Ransom Note Algorithm
Can you build the ransom note using only letters from the magazine? Each letter in the magazine can only be used once.
29 Mar 2024

Can you build the ransom note using only letters from the magazine? Each letter in the magazine can only be used once.
Input: ransomNote = "a", magazine = "b"
Output: false
Input: ransomNote = "aa", magazine = "aab"
Output: true
The intuition
Count the available letters in the magazine. Then check if the ransom note's letters fit within those counts. If any letter in the note exceeds what's available, return false.
The quick approach
var canConstruct = function(ransomNote, magazine) {
for (const char of magazine) {
ransomNote = ransomNote.replace(char, "");
}
return ransomNote.length === 0;
};
This works but is O(n * m) — replace scans the string each time. Fine for short strings, not great at scale.
The better approach
Use a frequency map:
var canConstruct = function(ransomNote, magazine) {
const counts = {};
for (const char of magazine) {
counts[char] = (counts[char] || 0) + 1;
}
for (const char of ransomNote) {
if (!counts[char] || counts[char] === 0) return false;
counts[char]--;
}
return true;
};
Complexity
Frequency map approach:
- Time: O(n + m) — one pass through each string.

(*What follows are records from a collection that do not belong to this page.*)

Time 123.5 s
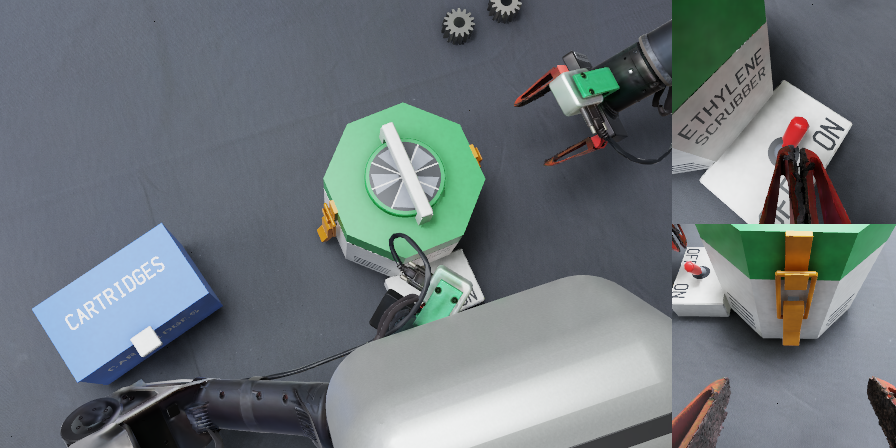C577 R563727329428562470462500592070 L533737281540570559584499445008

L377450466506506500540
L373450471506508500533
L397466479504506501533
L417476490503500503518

- Space: O(1) — the map holds at most 26 entries (lowercase English letters).
Replace approach:
- Time: O(n * m) — each
replacecall scans the remaining string. - Space: O(n) — string immutability means new strings are created.
Trade-offs
The replace approach is fewer lines of code and easy to read. The frequency map is the proper solution — it's what an interviewer expects. In production, string manipulation with replace in a loop is a red flag for performance.